Logo Questions Linux Laravel Mysql Ubuntu Git Menu
 

Best way to merge multiple STL containers, removing duplicate elements?

Tags:

c++

stl

I have two STL containers that I want to merge, removing any elements that appear more than once. For example:

typedef std::list<int> container;
container c1;
container c2;

c1.push_back(1);
c1.push_back(2);
c1.push_back(3);

c2.push_back(2);
c2.push_back(3);
c2.push_back(4);

container c3 = unique_merge(c1, c2);
// c3 now contains the following 4 elements:
//   1, 2, 3, 4

std::unique seems to be for adjacent elements only, and in my case the containers could be in any order.

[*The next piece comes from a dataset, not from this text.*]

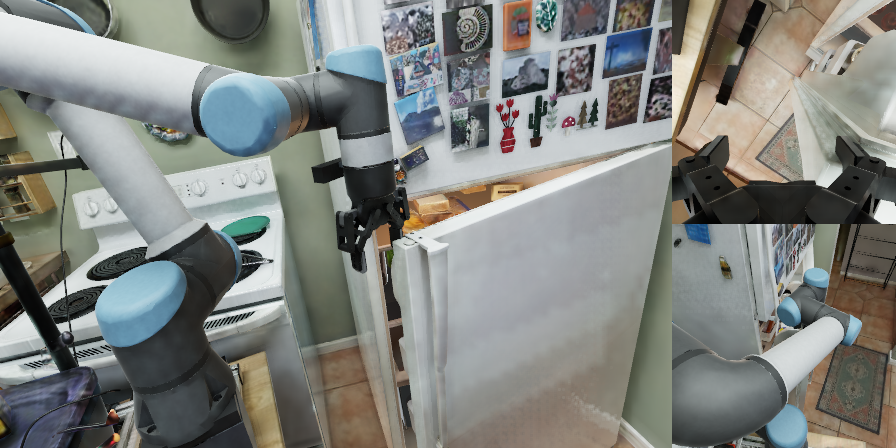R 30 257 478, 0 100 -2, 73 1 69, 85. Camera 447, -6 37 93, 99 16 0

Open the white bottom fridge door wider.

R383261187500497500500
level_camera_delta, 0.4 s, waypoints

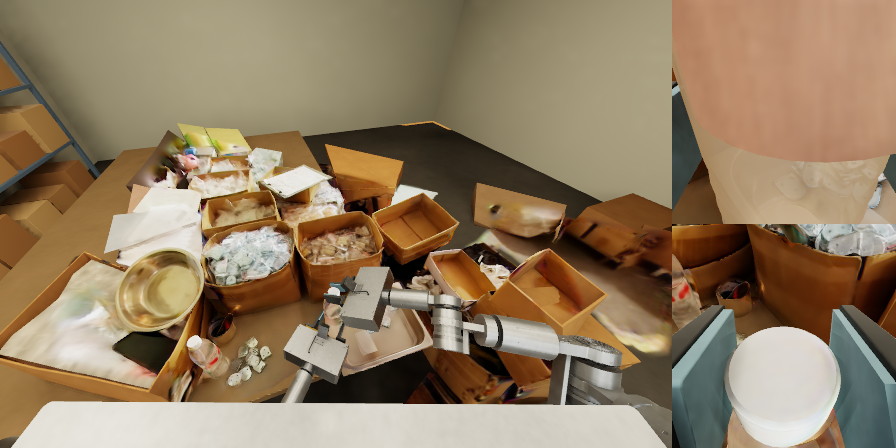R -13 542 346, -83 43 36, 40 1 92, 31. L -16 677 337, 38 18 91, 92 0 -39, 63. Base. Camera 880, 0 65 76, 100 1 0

I could do some std::set trickery I guess:

container unique_merge(const container& c1, const container& c2)
{
    std::set<container::value_type> s;
    BOOST_FOREACH(const container::value_type& val, c1)
        s.insert(val);
    BOOST_FOREACH(const container::value_type& val, c2)
        s.insert(val);
    return container(s.begin(), s.end());
}

Is there a better way or have I missed something bleeding obvious?

like image 592
Rob Avatar asked Nov 11 '08 15:11

Rob


2 Answers

You are going to need to either sort (either explicitly, or implicitly via a sorted container like set).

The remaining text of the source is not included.